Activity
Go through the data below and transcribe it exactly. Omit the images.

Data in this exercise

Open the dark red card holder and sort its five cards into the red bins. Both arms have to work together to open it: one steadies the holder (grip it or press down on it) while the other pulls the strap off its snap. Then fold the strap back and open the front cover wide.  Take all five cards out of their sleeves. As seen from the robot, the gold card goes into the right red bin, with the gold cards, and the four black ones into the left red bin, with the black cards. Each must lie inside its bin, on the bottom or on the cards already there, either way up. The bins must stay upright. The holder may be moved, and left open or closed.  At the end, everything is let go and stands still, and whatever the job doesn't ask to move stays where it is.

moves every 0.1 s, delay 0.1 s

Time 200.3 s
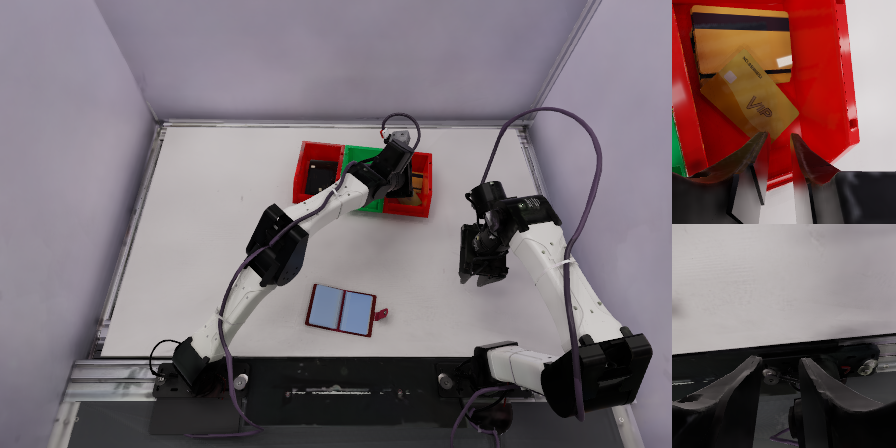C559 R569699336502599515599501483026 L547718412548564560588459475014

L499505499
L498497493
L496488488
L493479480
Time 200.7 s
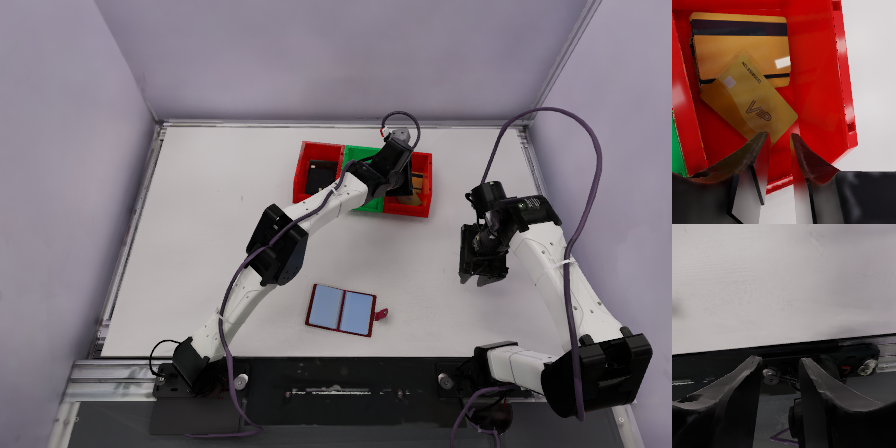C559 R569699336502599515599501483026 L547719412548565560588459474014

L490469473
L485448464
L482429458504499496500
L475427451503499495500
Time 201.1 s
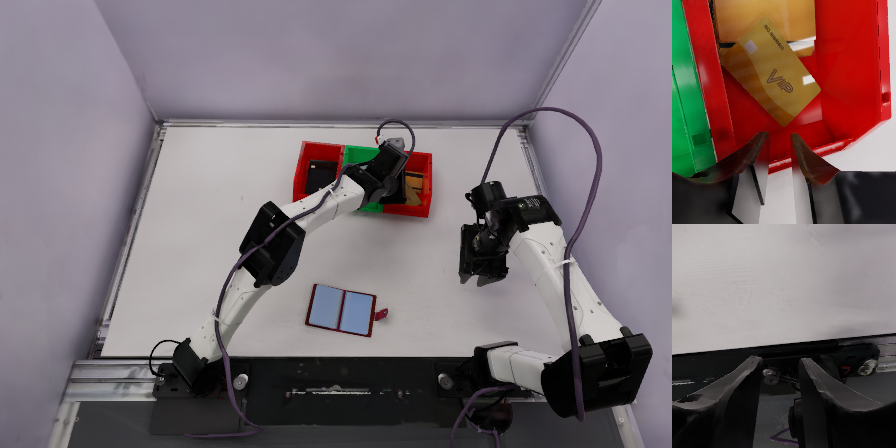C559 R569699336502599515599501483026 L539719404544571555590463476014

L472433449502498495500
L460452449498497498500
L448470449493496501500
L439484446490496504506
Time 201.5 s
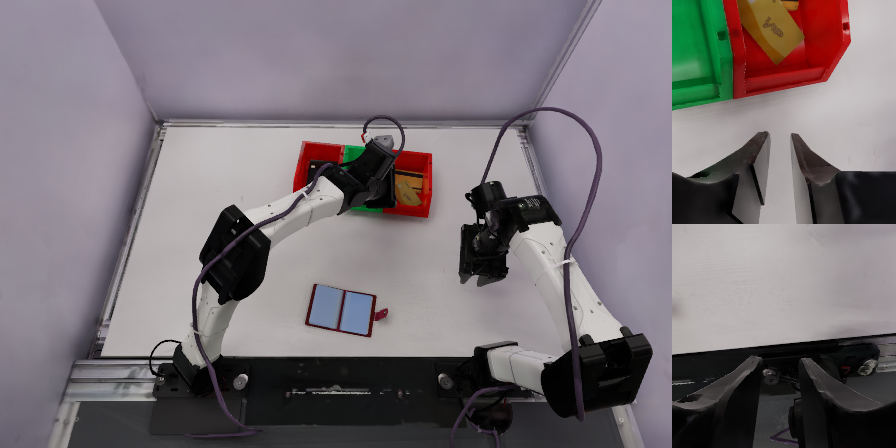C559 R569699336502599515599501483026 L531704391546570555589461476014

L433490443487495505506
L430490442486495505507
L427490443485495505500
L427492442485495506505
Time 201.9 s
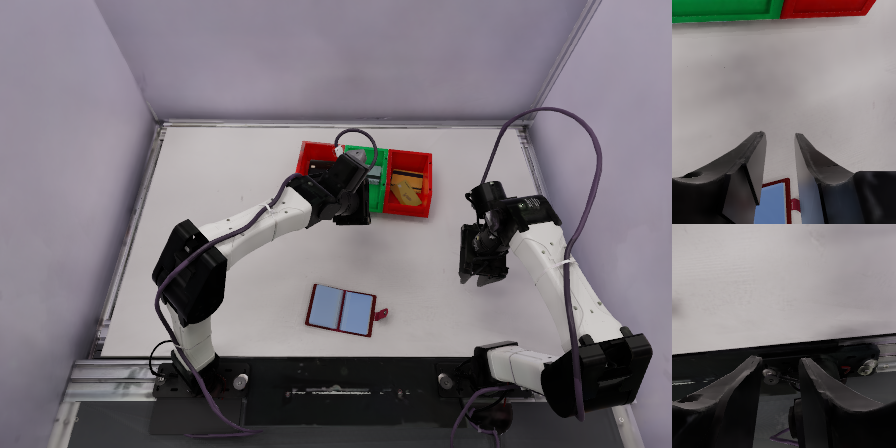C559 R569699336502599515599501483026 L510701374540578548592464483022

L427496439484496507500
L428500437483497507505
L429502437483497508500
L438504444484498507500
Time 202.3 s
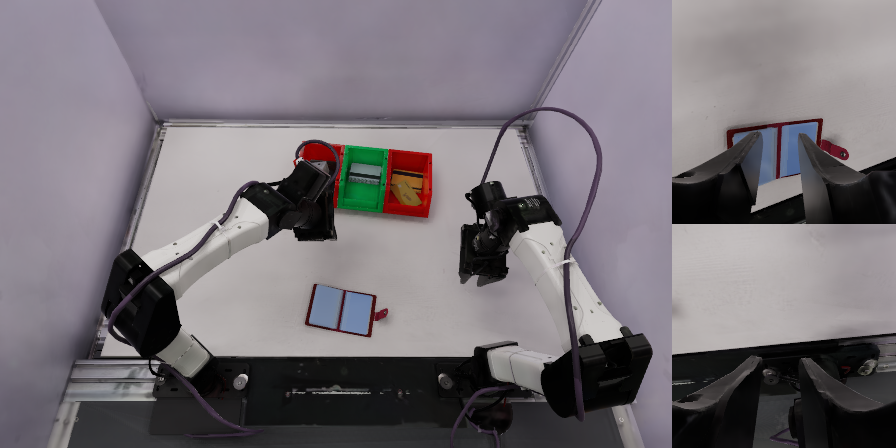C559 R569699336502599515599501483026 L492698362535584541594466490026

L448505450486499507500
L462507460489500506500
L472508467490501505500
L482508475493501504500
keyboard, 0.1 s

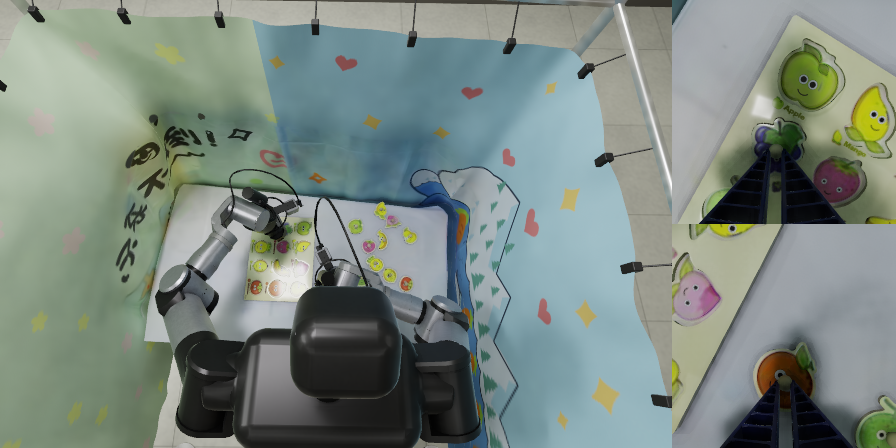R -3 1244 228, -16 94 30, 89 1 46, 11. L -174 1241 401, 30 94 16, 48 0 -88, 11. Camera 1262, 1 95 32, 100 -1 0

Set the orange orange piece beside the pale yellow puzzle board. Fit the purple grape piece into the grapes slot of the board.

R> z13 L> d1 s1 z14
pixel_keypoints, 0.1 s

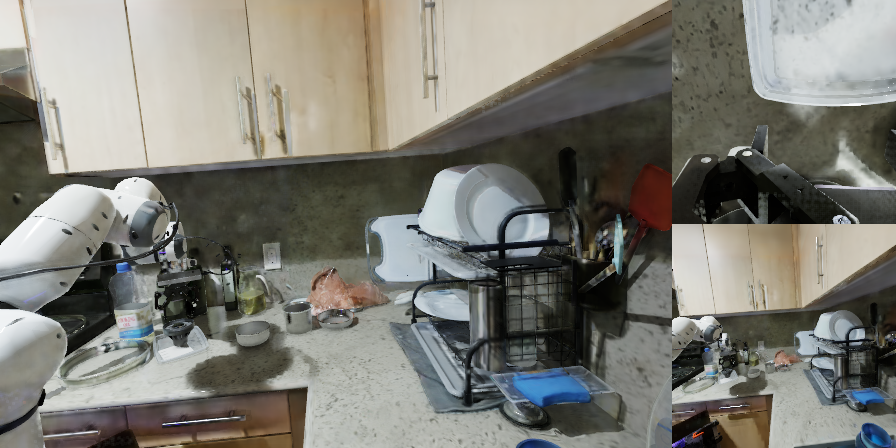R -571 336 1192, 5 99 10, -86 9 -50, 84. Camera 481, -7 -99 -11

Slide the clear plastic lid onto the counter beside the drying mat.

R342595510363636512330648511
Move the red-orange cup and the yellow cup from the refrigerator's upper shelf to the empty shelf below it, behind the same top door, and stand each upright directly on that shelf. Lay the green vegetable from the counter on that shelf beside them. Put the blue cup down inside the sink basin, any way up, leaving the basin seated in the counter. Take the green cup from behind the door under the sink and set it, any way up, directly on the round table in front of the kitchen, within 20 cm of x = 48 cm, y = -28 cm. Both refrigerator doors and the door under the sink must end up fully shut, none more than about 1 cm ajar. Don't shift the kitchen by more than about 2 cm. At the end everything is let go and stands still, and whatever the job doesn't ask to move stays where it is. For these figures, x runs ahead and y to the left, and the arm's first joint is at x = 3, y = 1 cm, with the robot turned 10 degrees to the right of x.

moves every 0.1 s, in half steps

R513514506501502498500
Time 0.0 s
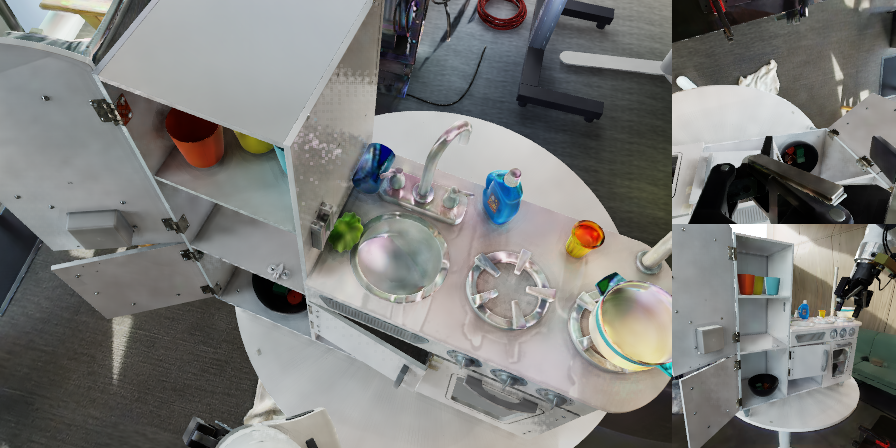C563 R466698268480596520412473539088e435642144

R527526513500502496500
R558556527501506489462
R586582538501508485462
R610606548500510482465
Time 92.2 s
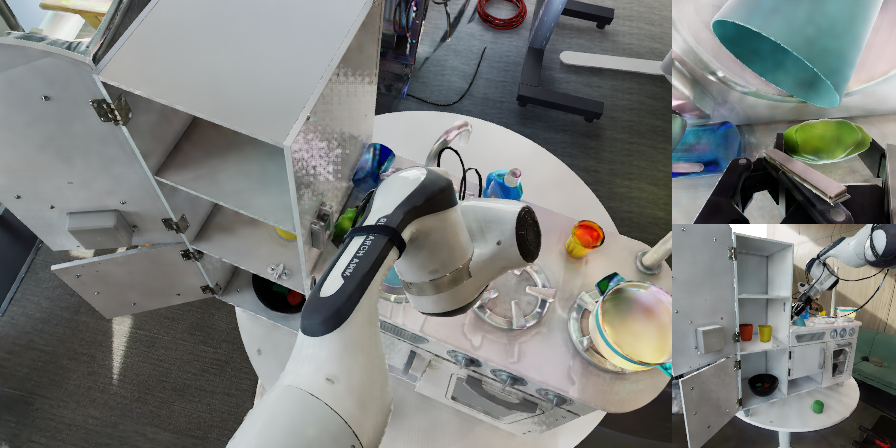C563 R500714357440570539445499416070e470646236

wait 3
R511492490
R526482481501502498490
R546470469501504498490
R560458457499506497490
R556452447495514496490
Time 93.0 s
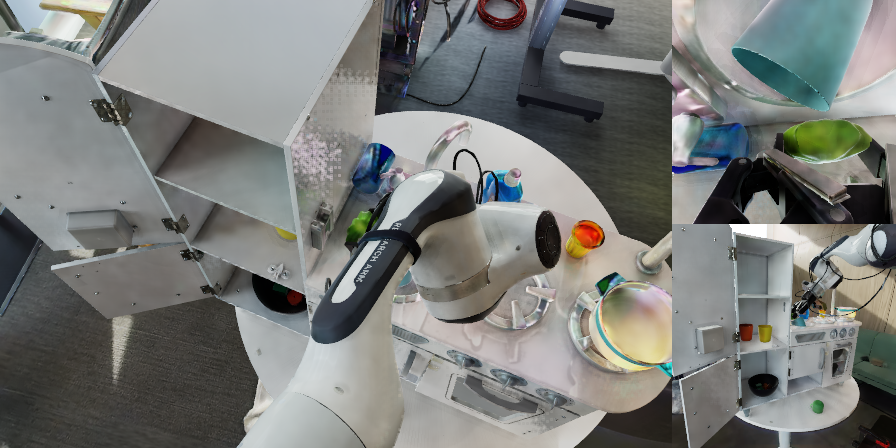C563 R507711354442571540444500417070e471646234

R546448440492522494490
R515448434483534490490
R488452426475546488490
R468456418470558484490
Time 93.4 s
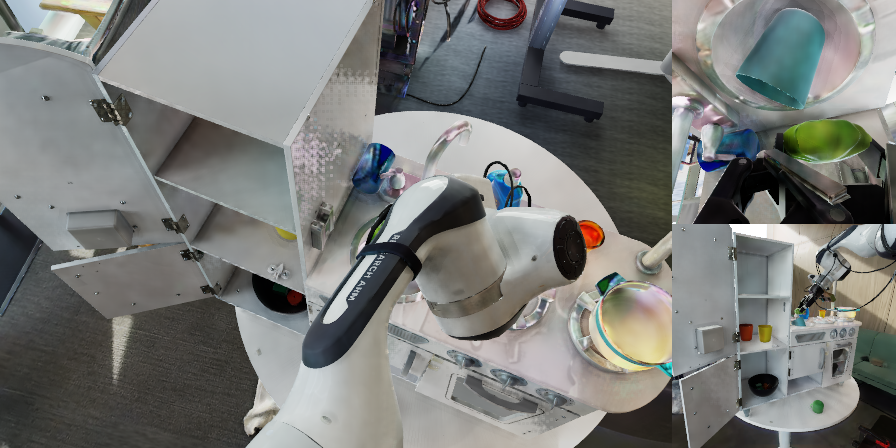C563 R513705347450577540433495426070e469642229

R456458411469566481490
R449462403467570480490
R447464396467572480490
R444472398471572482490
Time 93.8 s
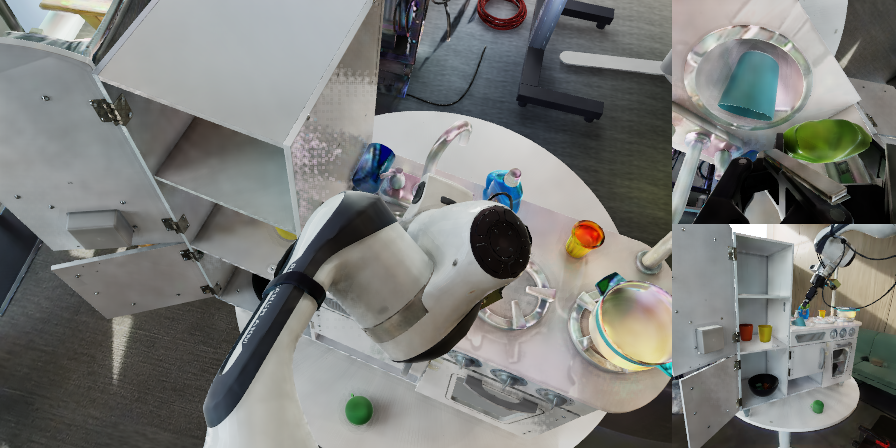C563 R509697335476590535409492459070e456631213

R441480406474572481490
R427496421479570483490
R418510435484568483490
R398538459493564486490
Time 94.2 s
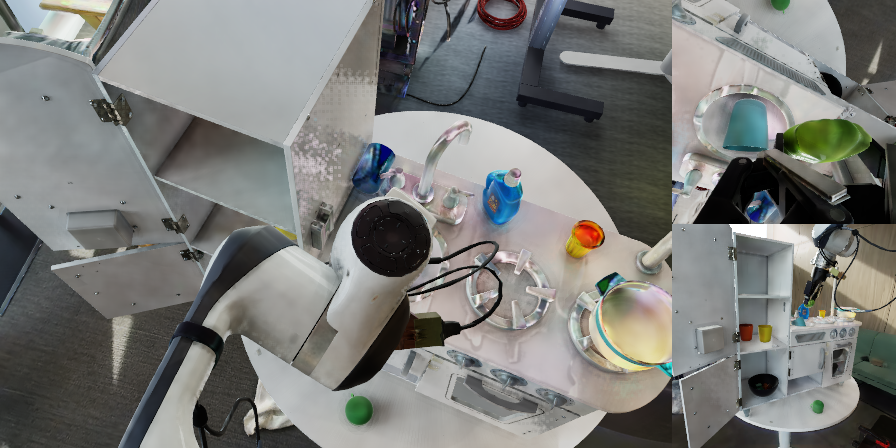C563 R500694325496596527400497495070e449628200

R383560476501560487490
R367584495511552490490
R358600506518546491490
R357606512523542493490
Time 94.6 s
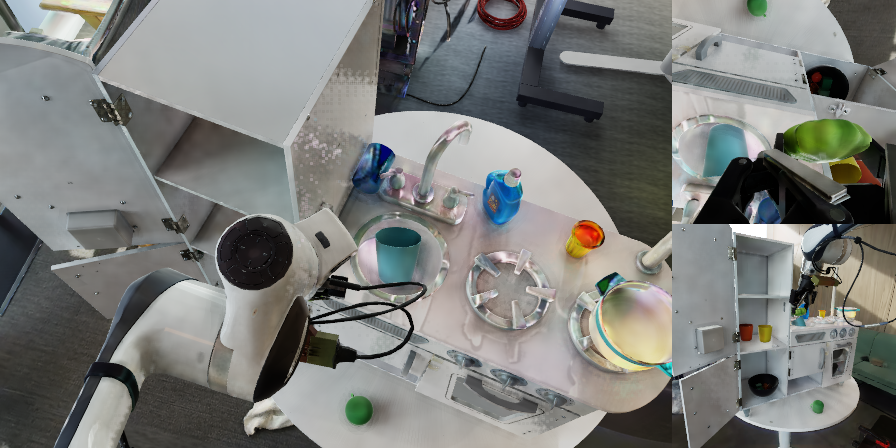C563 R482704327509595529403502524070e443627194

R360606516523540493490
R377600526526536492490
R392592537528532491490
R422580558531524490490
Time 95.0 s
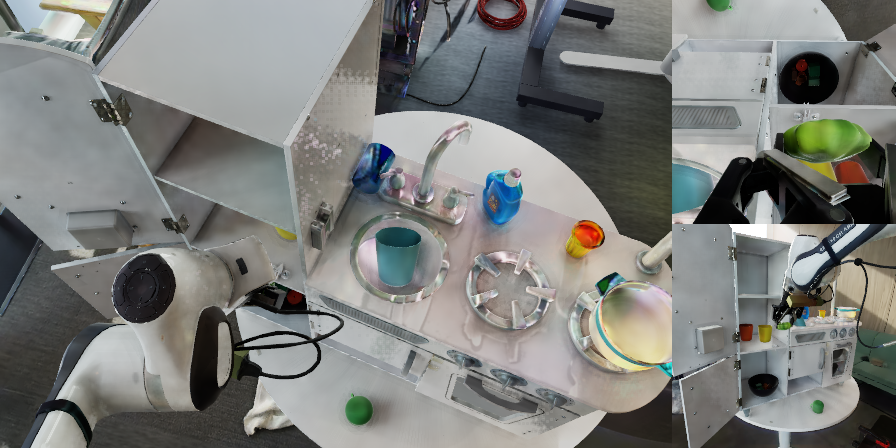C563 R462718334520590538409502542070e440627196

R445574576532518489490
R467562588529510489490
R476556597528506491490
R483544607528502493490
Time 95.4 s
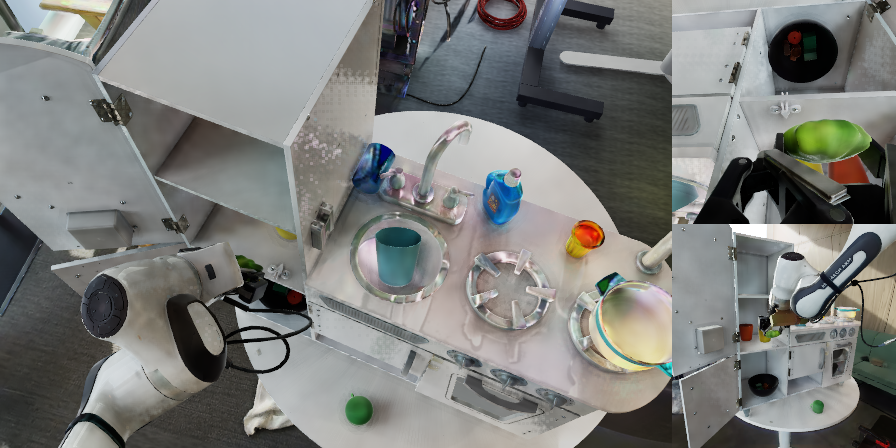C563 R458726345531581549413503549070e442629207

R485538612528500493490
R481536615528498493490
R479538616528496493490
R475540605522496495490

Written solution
Open the dark red card holder and sort its five cards into the red bins. Both arms have to work together to open it: one steadies the holder (grip it or press down on it) while the other pulls the strap off its snap. Then fold the strap back and open the front cover wide.  Take all five cards out of their sleeves. As seen from the robot, the gold card goes into the right red bin, with the gold cards, and the four black ones into the left red bin, with the black cards. Each must lie inside its bin, on the bottom or on the cards already there, either way up. The bins must stay upright. The holder may be moved, and left open or closed.  At the end, everything is let go and stands still, and whatever the job doesn't ask to move stays where it is.

moves every 0.1 s, delay 0.1 s

Time 200.3 s
C559 R569699336502599515599501483026 L547718412548564560588459475014

L499505499
L498497493
L496488488
L493479480
Time 200.7 s
C559 R569699336502599515599501483026 L547719412548565560588459474014

L490469473
L485448464
L482429458504499496500
L475427451503499495500
Time 201.1 s
C559 R569699336502599515599501483026 L539719404544571555590463476014

L472433449502498495500
L460452449498497498500
L448470449493496501500
L439484446490496504506
Time 201.5 s
C559 R569699336502599515599501483026 L531704391546570555589461476014

L433490443487495505506
L430490442486495505507
L427490443485495505500
L427492442485495506505
Time 201.9 s
C559 R569699336502599515599501483026 L510701374540578548592464483022

L427496439484496507500
L428500437483497507505
L429502437483497508500
L438504444484498507500
Time 202.3 s
C559 R569699336502599515599501483026 L492698362535584541594466490026

L448505450486499507500
L462507460489500506500
L472508467490501505500
L482508475493501504500
keyboard, 0.1 s

R -3 1244 228, -16 94 30, 89 1 46, 11. L -174 1241 401, 30 94 16, 48 0 -88, 11. Camera 1262, 1 95 32, 100 -1 0

Set the orange orange piece beside the pale yellow puzzle board. Fit the purple grape piece into the grapes slot of the board.

R> z13 L> d1 s1 z14
pixel_keypoints, 0.1 s

R -571 336 1192, 5 99 10, -86 9 -50, 84. Camera 481, -7 -99 -11

Slide the clear plastic lid onto the counter beside the drying mat.

R342595510363636512330648511
Move the red-orange cup and the yellow cup from the refrigerator's upper shelf to the empty shelf below it, behind the same top door, and stand each upright directly on that shelf. Lay the green vegetable from the counter on that shelf beside them. Put the blue cup down inside the sink basin, any way up, leaving the basin seated in the counter. Take the green cup from behind the door under the sink and set it, any way up, directly on the round table in front of the kitchen, within 20 cm of x = 48 cm, y = -28 cm. Both refrigerator doors and the door under the sink must end up fully shut, none more than about 1 cm ajar. Don't shift the kitchen by more than about 2 cm. At the end everything is let go and stands still, and whatever the job doesn't ask to move stays where it is. For these figures, x runs ahead and y to the left, and the arm's first joint is at x = 3, y = 1 cm, with the robot turned 10 degrees to the right of x.

moves every 0.1 s, in half steps

R513514506501502498500
Time 0.0 s
C563 R466698268480596520412473539088e435642144

R527526513500502496500
R558556527501506489462
R586582538501508485462
R610606548500510482465
Time 92.2 s
C563 R500714357440570539445499416070e470646236

wait 3
R511492490
R526482481501502498490
R546470469501504498490
R560458457499506497490
R556452447495514496490
Time 93.0 s
C563 R507711354442571540444500417070e471646234

R546448440492522494490
R515448434483534490490
R488452426475546488490
R468456418470558484490
Time 93.4 s
C563 R513705347450577540433495426070e469642229

R456458411469566481490
R449462403467570480490
R447464396467572480490
R444472398471572482490
Time 93.8 s
C563 R509697335476590535409492459070e456631213

R441480406474572481490
R427496421479570483490
R418510435484568483490
R398538459493564486490
Time 94.2 s
C563 R500694325496596527400497495070e449628200

R383560476501560487490
R367584495511552490490
R358600506518546491490
R357606512523542493490
Time 94.6 s
C563 R482704327509595529403502524070e443627194

R360606516523540493490
R377600526526536492490
R392592537528532491490
R422580558531524490490
Time 95.0 s
C563 R462718334520590538409502542070e440627196

R445574576532518489490
R467562588529510489490
R476556597528506491490
R483544607528502493490
Time 95.4 s
C563 R458726345531581549413503549070e442629207

R485538612528500493490
R481536615528498493490
R479538616528496493490
R475540605522496495490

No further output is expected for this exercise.